A study on correlation effects in two dimensional topological insulators
Y. Tada, R. Peters, M. Oshikawa, A. Koga, N. Kawakami, S. Fujimoto

TL;DR
This paper explores how electron interactions influence finite size effects, phase transitions, and edge state properties in two-dimensional topological insulators, revealing that interactions weaken edge localization but do not induce edge Mott insulators.
Contribution
It provides a detailed analysis of correlation effects in finite size 2D topological insulators using bosonization and inhomogeneous DMFT, highlighting the robustness of the topological phase against interactions.
Findings
Finite size gaps are renormalized by weak interactions.
Edge states remain topologically protected up to a critical interaction strength.

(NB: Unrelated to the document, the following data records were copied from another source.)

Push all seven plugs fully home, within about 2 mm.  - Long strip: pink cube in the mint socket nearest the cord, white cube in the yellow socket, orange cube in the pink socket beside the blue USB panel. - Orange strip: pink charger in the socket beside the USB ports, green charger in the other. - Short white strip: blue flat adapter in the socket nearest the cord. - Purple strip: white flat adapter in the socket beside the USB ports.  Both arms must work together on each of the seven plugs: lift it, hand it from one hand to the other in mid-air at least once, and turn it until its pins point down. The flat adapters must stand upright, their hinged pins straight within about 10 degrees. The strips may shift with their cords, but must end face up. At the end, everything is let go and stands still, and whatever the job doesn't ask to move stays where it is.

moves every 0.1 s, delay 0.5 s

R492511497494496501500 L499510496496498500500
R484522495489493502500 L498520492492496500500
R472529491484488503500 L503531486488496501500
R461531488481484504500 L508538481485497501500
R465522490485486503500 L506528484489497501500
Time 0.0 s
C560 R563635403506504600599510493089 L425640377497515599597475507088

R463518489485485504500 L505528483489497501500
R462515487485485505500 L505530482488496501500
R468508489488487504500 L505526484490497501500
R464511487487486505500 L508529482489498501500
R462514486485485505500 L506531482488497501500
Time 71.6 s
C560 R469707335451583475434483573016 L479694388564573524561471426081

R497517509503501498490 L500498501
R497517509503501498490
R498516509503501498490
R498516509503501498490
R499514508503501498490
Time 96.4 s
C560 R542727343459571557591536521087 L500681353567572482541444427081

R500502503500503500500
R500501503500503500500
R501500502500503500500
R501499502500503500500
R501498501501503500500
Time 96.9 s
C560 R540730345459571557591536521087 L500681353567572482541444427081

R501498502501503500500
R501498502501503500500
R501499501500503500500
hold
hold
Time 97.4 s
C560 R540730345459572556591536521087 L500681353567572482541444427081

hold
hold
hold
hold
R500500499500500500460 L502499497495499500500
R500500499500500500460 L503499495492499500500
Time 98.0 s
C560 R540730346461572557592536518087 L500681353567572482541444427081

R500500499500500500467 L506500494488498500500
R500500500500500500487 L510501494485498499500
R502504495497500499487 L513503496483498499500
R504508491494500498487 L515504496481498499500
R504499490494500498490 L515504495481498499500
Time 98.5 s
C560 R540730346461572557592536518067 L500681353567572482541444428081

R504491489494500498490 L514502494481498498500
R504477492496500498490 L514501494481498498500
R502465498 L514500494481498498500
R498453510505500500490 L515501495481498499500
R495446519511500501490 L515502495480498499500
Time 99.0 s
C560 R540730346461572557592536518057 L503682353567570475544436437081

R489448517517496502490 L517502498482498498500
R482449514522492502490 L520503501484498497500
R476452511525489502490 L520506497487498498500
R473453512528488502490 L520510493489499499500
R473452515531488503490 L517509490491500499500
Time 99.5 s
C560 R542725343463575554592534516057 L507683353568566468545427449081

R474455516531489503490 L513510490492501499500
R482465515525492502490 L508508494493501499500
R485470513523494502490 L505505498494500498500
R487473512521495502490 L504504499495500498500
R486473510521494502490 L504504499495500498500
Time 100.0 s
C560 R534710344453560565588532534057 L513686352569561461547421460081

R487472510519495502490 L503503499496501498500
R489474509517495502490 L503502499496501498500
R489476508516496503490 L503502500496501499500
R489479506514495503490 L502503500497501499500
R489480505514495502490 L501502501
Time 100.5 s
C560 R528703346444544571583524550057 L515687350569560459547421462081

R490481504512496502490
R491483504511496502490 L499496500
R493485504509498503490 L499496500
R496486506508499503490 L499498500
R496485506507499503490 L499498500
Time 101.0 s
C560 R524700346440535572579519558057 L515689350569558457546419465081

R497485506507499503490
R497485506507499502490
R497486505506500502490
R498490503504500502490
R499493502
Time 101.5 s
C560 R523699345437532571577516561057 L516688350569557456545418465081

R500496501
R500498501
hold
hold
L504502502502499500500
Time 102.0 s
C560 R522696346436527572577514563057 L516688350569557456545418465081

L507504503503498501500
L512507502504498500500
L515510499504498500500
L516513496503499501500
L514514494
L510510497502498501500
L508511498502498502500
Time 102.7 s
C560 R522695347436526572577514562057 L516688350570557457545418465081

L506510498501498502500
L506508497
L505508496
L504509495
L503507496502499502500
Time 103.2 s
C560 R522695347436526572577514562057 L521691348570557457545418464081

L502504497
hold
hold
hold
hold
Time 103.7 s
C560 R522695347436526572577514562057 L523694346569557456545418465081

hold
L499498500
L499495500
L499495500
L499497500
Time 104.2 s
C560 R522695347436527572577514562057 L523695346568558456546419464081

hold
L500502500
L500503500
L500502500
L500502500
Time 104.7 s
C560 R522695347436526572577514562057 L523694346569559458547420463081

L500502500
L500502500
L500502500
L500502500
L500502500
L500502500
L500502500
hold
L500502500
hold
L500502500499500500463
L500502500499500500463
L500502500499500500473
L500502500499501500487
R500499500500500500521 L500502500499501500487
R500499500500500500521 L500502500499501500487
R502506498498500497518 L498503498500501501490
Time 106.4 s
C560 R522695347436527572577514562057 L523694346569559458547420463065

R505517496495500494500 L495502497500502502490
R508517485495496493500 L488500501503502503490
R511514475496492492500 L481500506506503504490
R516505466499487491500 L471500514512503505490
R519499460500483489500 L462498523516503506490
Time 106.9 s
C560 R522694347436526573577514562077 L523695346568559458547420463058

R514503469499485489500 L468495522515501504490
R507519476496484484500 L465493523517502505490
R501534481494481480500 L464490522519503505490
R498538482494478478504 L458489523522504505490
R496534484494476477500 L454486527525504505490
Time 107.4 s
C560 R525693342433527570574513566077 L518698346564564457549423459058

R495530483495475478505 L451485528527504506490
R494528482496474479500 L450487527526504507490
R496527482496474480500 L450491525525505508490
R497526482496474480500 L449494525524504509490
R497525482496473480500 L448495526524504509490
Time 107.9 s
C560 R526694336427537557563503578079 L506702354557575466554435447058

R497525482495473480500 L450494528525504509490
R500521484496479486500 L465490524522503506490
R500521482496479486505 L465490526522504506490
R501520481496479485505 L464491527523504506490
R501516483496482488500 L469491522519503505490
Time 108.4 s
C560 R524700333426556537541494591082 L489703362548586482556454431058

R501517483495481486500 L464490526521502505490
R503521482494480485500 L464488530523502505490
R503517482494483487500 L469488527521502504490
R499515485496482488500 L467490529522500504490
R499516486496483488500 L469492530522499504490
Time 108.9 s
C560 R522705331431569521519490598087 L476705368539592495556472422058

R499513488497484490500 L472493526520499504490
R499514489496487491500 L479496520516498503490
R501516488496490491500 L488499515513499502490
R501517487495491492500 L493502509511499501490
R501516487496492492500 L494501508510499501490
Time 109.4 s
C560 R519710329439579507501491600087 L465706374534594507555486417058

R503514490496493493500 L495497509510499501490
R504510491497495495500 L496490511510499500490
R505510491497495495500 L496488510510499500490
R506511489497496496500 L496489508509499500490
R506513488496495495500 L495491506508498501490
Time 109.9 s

Strong interactions lead to a homogeneous Mott insulator without edge Mott states.
Abstract
We investigate correlation effects in two dimensional topological insulators (TI). In the first part, we discuss finite size effects for interacting systems of different sizes in a ribbon geometry. For large systems, there are two pairs of well separated massless modes on both edges. For these systems, we analyze the finite size effects using a standard bosonization approach. For small systems, where the edge states are massive Dirac fermions, we use the inhomogeneous dynamical mean field theory (DMFT) combined with iterative perturbation theory as an impurity solver to study interaction effects. We show that the finite size gap in the edge states is renormalized for weak interactions, which is consistent with a Fermi-liquid picture for small size TIs. In the second part, we investigate phase transitions in finite size TIs at zero temperature focusing on the effects of possible…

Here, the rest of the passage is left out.